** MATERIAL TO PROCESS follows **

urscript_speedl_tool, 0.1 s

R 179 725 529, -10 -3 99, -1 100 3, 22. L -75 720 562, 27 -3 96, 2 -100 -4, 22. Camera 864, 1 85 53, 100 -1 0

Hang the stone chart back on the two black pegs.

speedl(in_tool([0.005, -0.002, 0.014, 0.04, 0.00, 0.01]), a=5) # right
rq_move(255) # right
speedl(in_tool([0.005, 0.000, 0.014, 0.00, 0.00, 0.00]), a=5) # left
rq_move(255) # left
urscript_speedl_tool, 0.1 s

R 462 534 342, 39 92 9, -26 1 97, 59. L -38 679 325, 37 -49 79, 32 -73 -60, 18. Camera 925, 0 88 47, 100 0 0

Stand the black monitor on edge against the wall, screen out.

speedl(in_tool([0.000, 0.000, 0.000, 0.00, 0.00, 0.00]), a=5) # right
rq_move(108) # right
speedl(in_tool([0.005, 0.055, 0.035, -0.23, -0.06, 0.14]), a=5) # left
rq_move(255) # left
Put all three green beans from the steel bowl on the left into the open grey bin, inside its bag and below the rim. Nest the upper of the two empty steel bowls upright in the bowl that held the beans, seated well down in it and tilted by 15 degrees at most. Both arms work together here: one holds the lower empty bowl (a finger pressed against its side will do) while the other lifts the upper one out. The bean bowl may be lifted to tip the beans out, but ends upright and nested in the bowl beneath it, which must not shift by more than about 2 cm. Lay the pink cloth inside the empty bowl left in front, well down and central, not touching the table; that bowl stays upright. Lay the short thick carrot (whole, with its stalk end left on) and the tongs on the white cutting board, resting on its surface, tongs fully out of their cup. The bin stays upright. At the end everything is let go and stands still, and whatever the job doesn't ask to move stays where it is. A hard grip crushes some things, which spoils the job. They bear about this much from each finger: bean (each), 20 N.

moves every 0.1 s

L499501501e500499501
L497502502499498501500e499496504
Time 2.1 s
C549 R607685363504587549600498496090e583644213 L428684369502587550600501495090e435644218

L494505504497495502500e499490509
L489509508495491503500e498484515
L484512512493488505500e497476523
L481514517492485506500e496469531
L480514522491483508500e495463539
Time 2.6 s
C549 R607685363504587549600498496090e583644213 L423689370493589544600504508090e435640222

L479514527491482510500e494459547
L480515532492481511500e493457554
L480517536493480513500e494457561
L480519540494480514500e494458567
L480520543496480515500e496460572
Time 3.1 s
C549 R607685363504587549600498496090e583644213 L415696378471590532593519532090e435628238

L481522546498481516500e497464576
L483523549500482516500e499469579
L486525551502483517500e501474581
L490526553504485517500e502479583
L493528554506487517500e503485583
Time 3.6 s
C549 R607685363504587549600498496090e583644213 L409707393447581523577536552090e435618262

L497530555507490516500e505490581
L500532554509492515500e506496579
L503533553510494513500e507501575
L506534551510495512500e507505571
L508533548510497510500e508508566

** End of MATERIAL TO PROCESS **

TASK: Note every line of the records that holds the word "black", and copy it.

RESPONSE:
Hang the stone chart back on the two black pegs.
Stand the black monitor on edge against the wall, screen out.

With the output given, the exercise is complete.